There is a place on earth that most Americans never think about—a vast, strange land where the days can be cold, but the people are friendly and the health care is free. We remember this place exists only occasionally: when we find out our favorite comedian was born there, or when someone we know decides to move there for college. For the most part, though, it hardly enters into our conception of the world. Canada is there, and it isn’t.
But there is a new and unfamiliar wind blowing in the North—one of national ambition and passionate, even aggressive, patriotism. Its proponents seek to transform Canada from the polite and accommodating country it’s been for most of its history into a major, muscular force on the world stage. The Canada they envision will be powerful, rich, and influential. It will never again be ignored, or dismissed sneeringly as “America’s hat.”
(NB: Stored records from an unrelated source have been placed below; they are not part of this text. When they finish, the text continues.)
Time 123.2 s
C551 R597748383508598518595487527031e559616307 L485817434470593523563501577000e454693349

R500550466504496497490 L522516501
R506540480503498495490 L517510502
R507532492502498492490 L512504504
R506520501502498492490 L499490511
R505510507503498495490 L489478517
Adherents of the new Canadian nationalism point to their country’s range of advantages, starting with its massive size and abundance of natural resources like timber, water, gold, and oil. They note the stability of their government and the strength of the Canadian economy—the Canadian loonie is currently worth more than the American dollar, and according to the International Monetary Fund, its gross domestic product outpaced that of the United States by more than $2,000 per capita in 2011. Then there’s global warming, which promises, strangely enough, to benefit Canada by melting the ice in the Arctic Circle, thus opening it up for drilling and lucrative new trade routes to Asia.
“There is a growing consensus in a certain part of the Canadian population that we have been underachievers and boy scouts, internationally, for far too long,” said Matthew Fisher, an international affairs columnist for Postmedia, a Canadian publishing company based in Toronto. When Fisher started his column last January, he argued that Canada, for the first time, “intends to live up to what has until recently been largely a fantasy—that it is an important world player,” and pledged to use his position to trace “Canada’s growing reach and rising stature.”
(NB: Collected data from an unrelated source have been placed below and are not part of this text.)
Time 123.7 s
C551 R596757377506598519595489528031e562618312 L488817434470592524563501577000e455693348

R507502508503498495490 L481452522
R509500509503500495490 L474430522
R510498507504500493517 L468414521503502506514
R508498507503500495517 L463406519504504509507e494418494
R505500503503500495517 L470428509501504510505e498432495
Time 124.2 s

Led by Conservative Prime Minister Stephen Harper, the Canadian government has fully embraced this vision, emphasizing the country’s military history and spending millions to promote its image as a nation of uncompromising fighters. Earlier this fall, the country’s foreign affairs minister, John Baird, delivered an unmistakably belligerent speech at the United Nations accusing the organization of “endless, fruitless inward-looking exercises.” And last spring, amid a national debate over the government’s plan to spend billions of dollars on a fleet of F-35 jets, an elaborate ceremony was staged on the Canadian equivalent of Capitol Hill to celebrate the country’s military and its contribution to unseating Libyan dictator Moammar Khadafy.
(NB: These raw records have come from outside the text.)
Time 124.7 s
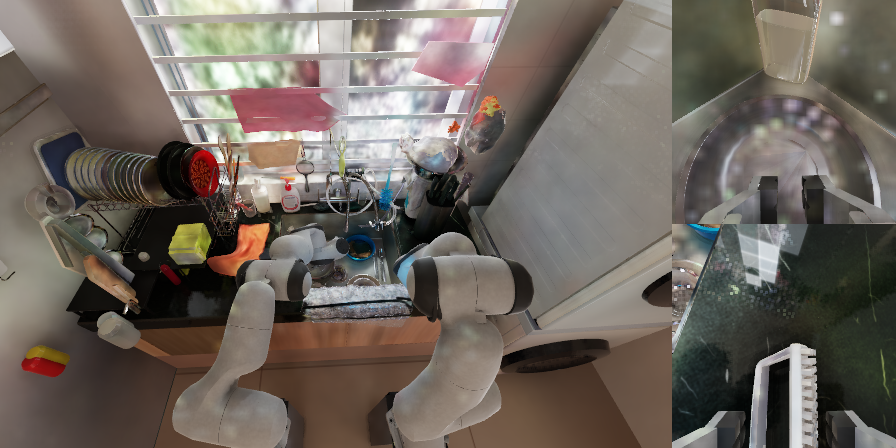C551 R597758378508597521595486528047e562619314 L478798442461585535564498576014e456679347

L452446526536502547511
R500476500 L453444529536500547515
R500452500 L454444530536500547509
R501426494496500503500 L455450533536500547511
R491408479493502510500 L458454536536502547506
This growly and pugnacious Canada bears little resemblance to the nation of unobtrusive peacekeepers that Americans have known. The change in tone has been nothing if not deliberate, and according to Canadian experts, it’s one that Americans ought to be paying attention to. “Every day brings a new development in what seems to be a very consistent and well thought out, almost ideological reeducation program,” said Ian McKay, a historian at Queen’s University and coauthor of the recent book “Warrior Nation: Rebranding Canada in an Age of Anxiety.” He added: “Once [Americans] wake up to this, they’ll be startled.”
Meanwhile, many Canadians are bristling at the top-down campaign to change their national identity. “I think we’re so embarrassed by it, to be honest,” said Adrienne Silnicki of The Council of Canadians, a progressive organization. “We’re watching this happen and it’s so out of touch with the Canadian reality....Who our government promotes us to be is not who we are.” The question, then, is not just whether Canada can rebrand itself in the eyes of the world. It is whether the nationalists can successfully rile up a reluctant populace to aim for global domination—even if, to most, that goal is fundamentally at odds with what being Canadian is all about.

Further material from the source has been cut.